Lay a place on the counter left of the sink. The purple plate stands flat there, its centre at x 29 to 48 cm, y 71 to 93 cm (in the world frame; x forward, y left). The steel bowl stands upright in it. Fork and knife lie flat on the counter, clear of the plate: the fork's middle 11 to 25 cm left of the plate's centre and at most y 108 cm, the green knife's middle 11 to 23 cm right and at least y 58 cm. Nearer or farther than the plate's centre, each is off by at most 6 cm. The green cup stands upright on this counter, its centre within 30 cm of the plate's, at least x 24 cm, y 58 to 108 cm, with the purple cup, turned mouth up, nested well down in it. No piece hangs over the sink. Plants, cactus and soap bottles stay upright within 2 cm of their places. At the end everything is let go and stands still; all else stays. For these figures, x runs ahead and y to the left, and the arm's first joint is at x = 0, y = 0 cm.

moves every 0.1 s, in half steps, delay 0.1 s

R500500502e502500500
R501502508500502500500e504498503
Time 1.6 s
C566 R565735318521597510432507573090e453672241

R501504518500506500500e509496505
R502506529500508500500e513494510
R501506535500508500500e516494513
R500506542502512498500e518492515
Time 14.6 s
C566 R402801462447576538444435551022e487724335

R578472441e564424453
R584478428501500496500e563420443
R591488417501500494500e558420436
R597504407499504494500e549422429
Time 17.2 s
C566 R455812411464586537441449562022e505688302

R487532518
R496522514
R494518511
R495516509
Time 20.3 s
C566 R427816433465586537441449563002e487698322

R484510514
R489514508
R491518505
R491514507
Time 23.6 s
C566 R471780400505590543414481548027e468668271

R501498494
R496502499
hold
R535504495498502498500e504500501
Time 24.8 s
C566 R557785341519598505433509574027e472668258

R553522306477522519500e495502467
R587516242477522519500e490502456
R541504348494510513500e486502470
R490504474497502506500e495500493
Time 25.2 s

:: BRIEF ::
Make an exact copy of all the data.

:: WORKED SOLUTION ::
Lay a place on the counter left of the sink. The purple plate stands flat there, its centre at x 29 to 48 cm, y 71 to 93 cm (in the world frame; x forward, y left). The steel bowl stands upright in it. Fork and knife lie flat on the counter, clear of the plate: the fork's middle 11 to 25 cm left of the plate's centre and at most y 108 cm, the green knife's middle 11 to 23 cm right and at least y 58 cm. Nearer or farther than the plate's centre, each is off by at most 6 cm. The green cup stands upright on this counter, its centre within 30 cm of the plate's, at least x 24 cm, y 58 to 108 cm, with the purple cup, turned mouth up, nested well down in it. No piece hangs over the sink. Plants, cactus and soap bottles stay upright within 2 cm of their places. At the end everything is let go and stands still; all else stays. For these figures, x runs ahead and y to the left, and the arm's first joint is at x = 0, y = 0 cm.

moves every 0.1 s, in half steps, delay 0.1 s

R500500502e502500500
R501502508500502500500e504498503
Time 1.6 s
C566 R565735318521597510432507573090e453672241

R501504518500506500500e509496505
R502506529500508500500e513494510
R501506535500508500500e516494513
R500506542502512498500e518492515
Time 14.6 s
C566 R402801462447576538444435551022e487724335

R578472441e564424453
R584478428501500496500e563420443
R591488417501500494500e558420436
R597504407499504494500e549422429
Time 17.2 s
C566 R455812411464586537441449562022e505688302

R487532518
R496522514
R494518511
R495516509
Time 20.3 s
C566 R427816433465586537441449563002e487698322

R484510514
R489514508
R491518505
R491514507
Time 23.6 s
C566 R471780400505590543414481548027e468668271

R501498494
R496502499
hold
R535504495498502498500e504500501
Time 24.8 s
C566 R557785341519598505433509574027e472668258

R553522306477522519500e495502467
R587516242477522519500e490502456
R541504348494510513500e486502470
R490504474497502506500e495500493
Time 25.2 s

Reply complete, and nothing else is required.